Perhaps there’s something to those concerns; certainly there’s something real about those feelings of stress and insufficiency. But without trying to sound too glib or insensitive, I don’t buy it. For starters, the most experienced pastors I know, even some who make the argument above, seem quite up to the task when confronted with financial management. Some are even downright creative wizards who might’ve done very well at Lehman Brothers or Bear Stearns (but are currently glad they chose a different calling). So there’s something to be said for experience being a good teacher, and that us newbie pastors should foster the patience to appreciate the many ways that non-ordained church members can help us to be better pastors. And besides, the three years I spent in seminary will be the only time in my life I will wholly focus on learning the faith as richly and comprehensively as possible. I wouldn’t give that up for classes in subjects I can learn just as well from the accountants, and bankers, and managers I’ve met in my congregations.

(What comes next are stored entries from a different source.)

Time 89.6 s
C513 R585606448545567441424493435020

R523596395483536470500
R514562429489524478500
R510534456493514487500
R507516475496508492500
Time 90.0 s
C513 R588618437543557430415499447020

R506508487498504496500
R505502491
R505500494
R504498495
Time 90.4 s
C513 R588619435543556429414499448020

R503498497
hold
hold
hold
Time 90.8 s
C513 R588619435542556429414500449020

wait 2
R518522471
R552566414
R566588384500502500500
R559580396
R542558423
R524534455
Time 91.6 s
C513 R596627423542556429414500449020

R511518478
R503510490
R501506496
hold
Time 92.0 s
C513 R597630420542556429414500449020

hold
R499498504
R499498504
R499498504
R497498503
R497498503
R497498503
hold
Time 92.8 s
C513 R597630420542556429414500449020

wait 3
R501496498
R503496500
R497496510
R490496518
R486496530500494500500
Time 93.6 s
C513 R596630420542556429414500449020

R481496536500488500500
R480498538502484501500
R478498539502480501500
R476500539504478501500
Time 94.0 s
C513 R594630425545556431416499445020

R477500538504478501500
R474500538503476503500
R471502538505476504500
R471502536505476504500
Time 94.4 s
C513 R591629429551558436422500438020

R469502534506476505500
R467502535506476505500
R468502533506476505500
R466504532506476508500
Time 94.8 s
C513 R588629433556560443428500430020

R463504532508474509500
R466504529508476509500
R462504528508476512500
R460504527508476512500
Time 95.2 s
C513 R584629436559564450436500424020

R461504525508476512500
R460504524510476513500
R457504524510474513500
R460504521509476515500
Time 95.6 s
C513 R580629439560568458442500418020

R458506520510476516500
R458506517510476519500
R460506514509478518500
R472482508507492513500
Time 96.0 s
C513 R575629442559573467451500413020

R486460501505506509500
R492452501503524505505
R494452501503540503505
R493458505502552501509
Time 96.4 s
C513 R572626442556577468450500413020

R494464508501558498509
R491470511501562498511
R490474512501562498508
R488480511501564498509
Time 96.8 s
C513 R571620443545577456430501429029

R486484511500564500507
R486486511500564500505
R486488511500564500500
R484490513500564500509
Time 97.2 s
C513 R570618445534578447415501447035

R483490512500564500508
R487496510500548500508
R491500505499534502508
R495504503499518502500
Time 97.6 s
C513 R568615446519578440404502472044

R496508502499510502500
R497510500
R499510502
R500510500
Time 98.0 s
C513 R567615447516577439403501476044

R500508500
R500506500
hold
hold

So when Steve Weaver sent me an email, saying, “I want to do a fund-raiser for the church,” my first thought was not, “Why didn’t I think of that?!?” I thought, “Yesssss!!!” And I hope you’ll join me in being glad that happened. Until then, I didn’t know that this is somewhat of a tradition at Plymouth Creek, a nice and joyful evening of members serving each other, giving to their church and celebrating the ministry we can do together. As I thought back on last Saturday’s auction, something fun occurred to me: that in fundraising for our mission efforts, many of us bought pies, which we subsequently shared with others. Brilliant. We commit ourselves to hospitality, and in response offer hospitality to others. Though, to be honest, if I’d bought a plate of buffalo wings, I might not have shared so easily…

The point is that in learning something new about the way that Plymouth Creek ‘does church,’ it reinforced something I did learn at seminary, and made up for some of the stuff I didn’t- This ministry is our ministry. When it comes to finances or fund-raising, we share the joy being good stewards of God’s resources for God’s outpouring of unyielding love for all Creation. In like manner, when it comes to planning and implementing other ways this community will pursue that grand calling, we share that too. I’ve been humbled thus far by the many ways you’ve undertaken that responsibility, of which Steve’s work is but one example. And thus I’m excited to see what you come up with next. No matter how hard they might try, they couldn’t teach that in seminary.